ArtSEA: In a new novel, Seattle is the seat of technological dystopia

Amazon’s chief scientist for Alexa, Rohit Prasad, noted that many people had lost loved ones during the pandemic, and said, “While AI can’t take away this pain of loss, it can certainly make memories last.” Meanwhile, on social media, people were generally scared.

ArtSEA: Notes on Northwest Culture is Crosscut’s weekly arts and culture newsletter.

Last year, Microsoft got similar comparisons to a certain black mirror episode (“Be Right Back”) with his patent filing for a chatbot based on a deceased person’s online profile. But according to Prasad, which he shared at the conference“We are unquestionably living in the golden age of AI, where our dreams and our science fictions are becoming reality.”

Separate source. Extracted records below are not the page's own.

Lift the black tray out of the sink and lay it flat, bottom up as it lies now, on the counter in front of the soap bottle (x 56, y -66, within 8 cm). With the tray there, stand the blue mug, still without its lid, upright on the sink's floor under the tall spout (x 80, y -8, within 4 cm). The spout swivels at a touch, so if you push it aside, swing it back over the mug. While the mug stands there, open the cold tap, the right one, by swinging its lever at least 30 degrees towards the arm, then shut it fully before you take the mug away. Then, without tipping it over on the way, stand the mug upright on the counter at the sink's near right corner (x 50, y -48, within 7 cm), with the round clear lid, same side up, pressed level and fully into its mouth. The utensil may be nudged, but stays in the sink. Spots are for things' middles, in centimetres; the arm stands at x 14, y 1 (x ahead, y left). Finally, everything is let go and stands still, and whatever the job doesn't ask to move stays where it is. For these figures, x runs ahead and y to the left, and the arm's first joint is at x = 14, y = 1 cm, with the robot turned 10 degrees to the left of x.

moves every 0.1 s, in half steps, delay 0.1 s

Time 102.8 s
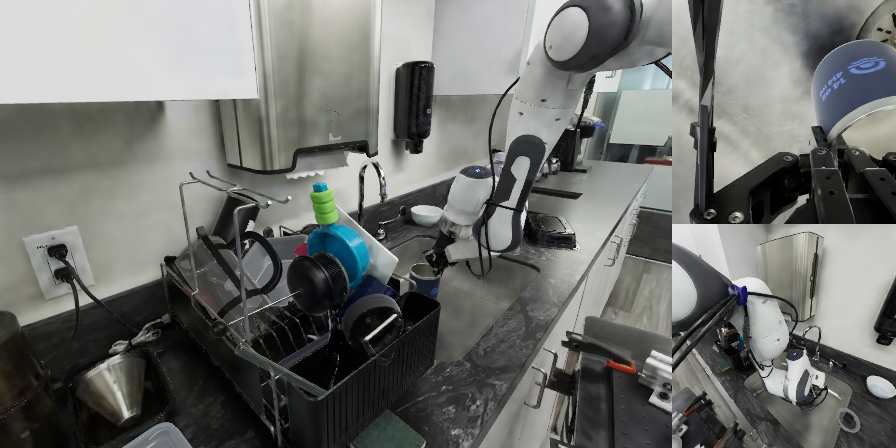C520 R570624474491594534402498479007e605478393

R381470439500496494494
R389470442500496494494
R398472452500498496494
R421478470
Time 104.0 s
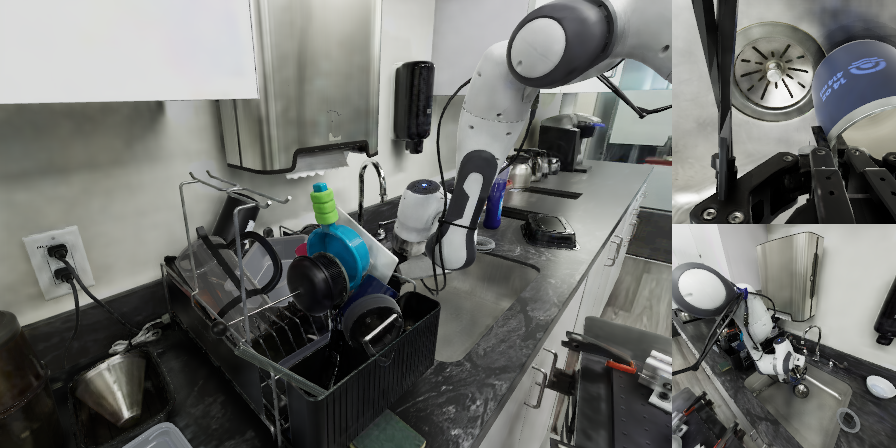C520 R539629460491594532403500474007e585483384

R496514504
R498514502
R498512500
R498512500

It was an odd connection to the new novel I just finished reading: Immortal King Raoby Vauhini Vara. This radical, prescient and vividly told story spans roughly 100 years, including a near future in which a Seattle-based tech company – with a “Frank Gehry-designed campus” on Bainbridge Island, “whose the centerpiece was the quintet of giants of transparent spheres that acted as tropical greenhouses” – took on the role of civic government.

In this dystopia, citizens are “shareholders” and your position in life is determined by your “social capital” online. As is the current custom, the tech company – headed by a computer whiz named King Rao, who grew up on a coconut farm in southern India – claims its technologies are bringing the humanity. One of its developments is hosting the internet in your brain.

After an uprising, a group of humans known as “Exes” retreat, choosing to live without the internet on islands around the world, including Bainbridge, where resisters are fomenting a new kind of utopia. The story is told by Athena, Rao’s only child, whom he gave full access to his memories through a technological trick.